PONTAPÉ – Bolsonaro,
chutando o pixuleco em ato de campanha: clima de polarização não leva um país a
bom porto
A violência política, em geral, decorre de uma combinação
perversa em que a radicalização ideológica encontra um militante disposto a
tudo ou portador de algum tipo de desequilíbrio mental. A esse respeito, até
agora, nada se sabe sobre Oliveira, mas quanto à radicalização do ambiente
político não há dúvida. Nos Estados Unidos, que, ao contrário do Brasil, são um
país com tradição de atentados políticos, a era de maior violência foi
justamente a década de 60, quando a polarização era intensa. Havia a luta pelos
direitos civis e pela igualdade racial. Em 1963, o presidente John Kennedy foi
assassinado em Dallas. Em 1968, seu irmão Bob Kennedy também foi morto quando
fazia campanha presidencial pelo Partido Democrata. No Brasil, o atentado mais
dramático, por suas consequências pesadíssimas para os autores e para o próprio
país, aconteceu em 1954, na Rua Tonelero, no Rio de Janeiro, contra o
oposicionista Carlos Lacerda. Ele saiu ferido no pé e aproveitou o episódio
para incendiar o país — que logo conviveria com o suicídio de Getúlio Vargas,
cujo auxiliar estava envolvido no crime. Agora, a situação é inteiramente
diferente, mas um ataque é sempre um trauma para um país que quer fazer
política num ambiente civilizado.
Ainda é cedo para medir as repercussões do episódio na
corrida presidencial. O caso pode consolidar votos para Bolsonaro, ao reafirmar
a certeza dos seus eleitores de que ele é o candidato que o Brasil precisa
eleger — ou mesmo conquistar eleitores que venham a se compadecer de seu
sofrimento. Mas também pode afugentar aqueles com receio de prestigiar uma
figura política que causa tamanha polarização.

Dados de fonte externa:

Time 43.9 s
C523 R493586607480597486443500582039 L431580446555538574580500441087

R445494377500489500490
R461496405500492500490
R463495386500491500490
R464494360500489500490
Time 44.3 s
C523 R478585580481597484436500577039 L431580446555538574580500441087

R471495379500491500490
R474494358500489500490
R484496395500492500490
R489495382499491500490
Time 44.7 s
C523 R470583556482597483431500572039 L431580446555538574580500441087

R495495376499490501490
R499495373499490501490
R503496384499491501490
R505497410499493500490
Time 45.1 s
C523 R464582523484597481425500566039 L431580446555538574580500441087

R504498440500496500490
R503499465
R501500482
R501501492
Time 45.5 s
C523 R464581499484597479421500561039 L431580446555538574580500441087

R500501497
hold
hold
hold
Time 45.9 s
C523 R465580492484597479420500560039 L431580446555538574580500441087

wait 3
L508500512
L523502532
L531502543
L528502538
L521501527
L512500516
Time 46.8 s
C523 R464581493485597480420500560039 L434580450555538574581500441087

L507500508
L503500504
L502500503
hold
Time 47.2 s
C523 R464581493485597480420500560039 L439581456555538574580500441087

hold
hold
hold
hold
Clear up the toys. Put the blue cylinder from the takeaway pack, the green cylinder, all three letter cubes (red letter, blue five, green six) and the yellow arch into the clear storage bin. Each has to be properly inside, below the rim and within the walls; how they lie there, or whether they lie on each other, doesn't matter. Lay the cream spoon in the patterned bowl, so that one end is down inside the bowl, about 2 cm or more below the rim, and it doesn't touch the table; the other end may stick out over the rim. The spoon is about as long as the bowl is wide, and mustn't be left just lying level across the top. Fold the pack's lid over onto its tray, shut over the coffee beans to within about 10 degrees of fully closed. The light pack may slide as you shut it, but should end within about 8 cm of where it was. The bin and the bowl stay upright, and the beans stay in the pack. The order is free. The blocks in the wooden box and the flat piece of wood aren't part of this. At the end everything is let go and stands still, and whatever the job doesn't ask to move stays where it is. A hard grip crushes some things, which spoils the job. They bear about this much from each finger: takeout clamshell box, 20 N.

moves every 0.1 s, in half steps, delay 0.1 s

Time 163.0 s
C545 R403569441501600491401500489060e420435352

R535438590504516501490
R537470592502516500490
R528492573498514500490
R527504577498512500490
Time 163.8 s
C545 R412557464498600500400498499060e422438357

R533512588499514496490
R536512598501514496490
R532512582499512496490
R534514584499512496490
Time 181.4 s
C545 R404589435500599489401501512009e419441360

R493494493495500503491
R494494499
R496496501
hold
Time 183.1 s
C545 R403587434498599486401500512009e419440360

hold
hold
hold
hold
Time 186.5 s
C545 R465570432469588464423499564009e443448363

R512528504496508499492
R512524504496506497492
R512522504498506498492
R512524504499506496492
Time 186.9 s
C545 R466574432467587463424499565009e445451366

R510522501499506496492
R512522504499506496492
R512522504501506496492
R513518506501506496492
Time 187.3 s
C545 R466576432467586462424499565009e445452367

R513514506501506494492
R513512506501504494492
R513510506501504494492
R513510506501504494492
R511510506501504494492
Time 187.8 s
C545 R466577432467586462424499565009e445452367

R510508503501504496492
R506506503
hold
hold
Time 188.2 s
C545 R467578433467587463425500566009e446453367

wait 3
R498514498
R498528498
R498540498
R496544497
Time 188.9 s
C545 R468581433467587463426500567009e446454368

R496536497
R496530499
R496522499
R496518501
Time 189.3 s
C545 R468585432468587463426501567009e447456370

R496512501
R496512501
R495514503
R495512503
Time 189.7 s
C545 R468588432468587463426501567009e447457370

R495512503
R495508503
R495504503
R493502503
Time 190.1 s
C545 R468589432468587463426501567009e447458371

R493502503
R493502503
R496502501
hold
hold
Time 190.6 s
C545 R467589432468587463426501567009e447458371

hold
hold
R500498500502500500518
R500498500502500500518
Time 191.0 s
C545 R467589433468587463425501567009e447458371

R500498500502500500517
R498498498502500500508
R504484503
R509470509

Uma vítima é sempre uma vítima, mas não se pode abstrair do
fato de que uma vítima é também responsável pelo ambiente que ela própria ajuda
a criar. Nisso, Bolsonaro tem uma penitência a fazer. Com sua linguagem
insultuosa e ofensiva a minorias e adversários políticos, combinada com seu
elogio constante às soluções violentas, o candidato faz um convite
irresponsável à exacerbação dos ânimos. Quando o ônibus da caravana de Lula no
sul do país foi alvo de tiros, Bolsonaro não condenou o ato criminoso. Ao
contrário: ironizou e disse que era armação do PT. Agora, seus adversários
políticos vieram a público — civilizadamente — condenar a agressão inaceitável
de que Bolsonaro foi vítima. É como se deve proceder numa democracia. Se o
atentado de Juiz de Fora deixa alguma lição útil ao país, é esta: o extremismo
e a radicalização nunca levarão um país a bom porto.